Here is the part all Guyanese should note: “Elections require politicians to compete for people’s votes. In societies without strong traditions of multi-ethnic groups or assimilation, it is easiest to organize support along racial, ethnic, religious lines.
“Once an ethnic group is in power, it tends to exclude other ethnic groups. Surveying the breakdown of African and Asian democracies in the 1960s, two scholars concluded that democracy is simply not viable in an environment of ethnic preference.
“Recent studies have confirmed this pessimism.”
The author ends his analysis by advising that US foreign policy should concentrate more on the assertion of constitutional liberalism in the Third World rather than on free, open elections.
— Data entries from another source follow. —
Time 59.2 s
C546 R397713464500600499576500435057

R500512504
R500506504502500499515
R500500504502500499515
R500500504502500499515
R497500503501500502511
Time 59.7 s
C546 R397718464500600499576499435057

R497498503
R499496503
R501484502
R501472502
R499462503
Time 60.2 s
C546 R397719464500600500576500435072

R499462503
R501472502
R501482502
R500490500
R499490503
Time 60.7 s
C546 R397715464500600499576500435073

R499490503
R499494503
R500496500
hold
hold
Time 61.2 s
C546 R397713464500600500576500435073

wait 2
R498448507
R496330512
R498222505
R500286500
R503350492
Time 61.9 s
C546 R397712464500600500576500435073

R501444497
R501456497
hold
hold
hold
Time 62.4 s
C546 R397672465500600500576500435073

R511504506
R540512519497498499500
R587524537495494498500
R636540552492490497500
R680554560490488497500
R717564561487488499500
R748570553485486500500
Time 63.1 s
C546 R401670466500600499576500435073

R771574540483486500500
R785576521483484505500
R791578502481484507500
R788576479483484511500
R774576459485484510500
The reason is that rights and freedoms are more important than open, competitive balloting.
Finally, Antigua. Dr. Zakaria refers to it as a semi-democracy. Here is where the Guyana case study becomes interesting. If Antigua is a semi-democracy, then if you describe events in Guyana to Dr. Zakaria, he would probably term this country a despicable tyranny.
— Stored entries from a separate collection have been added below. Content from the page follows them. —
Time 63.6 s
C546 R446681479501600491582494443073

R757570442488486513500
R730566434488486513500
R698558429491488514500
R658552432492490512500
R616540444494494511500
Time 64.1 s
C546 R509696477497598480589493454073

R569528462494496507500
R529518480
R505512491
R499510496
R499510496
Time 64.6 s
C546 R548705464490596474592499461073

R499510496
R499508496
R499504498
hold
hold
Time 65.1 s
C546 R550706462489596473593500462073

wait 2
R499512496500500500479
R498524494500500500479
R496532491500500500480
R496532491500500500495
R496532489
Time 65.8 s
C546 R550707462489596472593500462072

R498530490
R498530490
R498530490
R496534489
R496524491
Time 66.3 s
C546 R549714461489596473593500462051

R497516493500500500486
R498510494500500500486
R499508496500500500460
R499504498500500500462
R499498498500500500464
The following political pathologies present in Guyana are absent in Antigua — mysterious assassination of a radical anti-government activist; five years in jail for an anti-government critic who wasn’t convicted for any crime; terrorism advocacy charges against an anti-government spokesperson that several stakeholders agree should not have happened; consistent attacks by central authorities on the media; centralized domination of Parliament and the advocacy of its independence by a Commonwealth consultant; withholding of presidential assent on twelve Bills passed by majority vote in Parliament; refusal to pass a Freedom of Information Act; no human rights commission; no money laundering commission; no procurement commission; suspected official involvement in extra-judicial killings.
There is no point in continuing the enumeration. These political perversities do not characterize the Antiguan landscape, yet Antigua is not classified as a full-fledged democracy. Reading the theoretical insights of Fareed Zakaria puts this country into a categorization that certainly is not within the league of democracies. Guyana, then, has an elected dictatorship.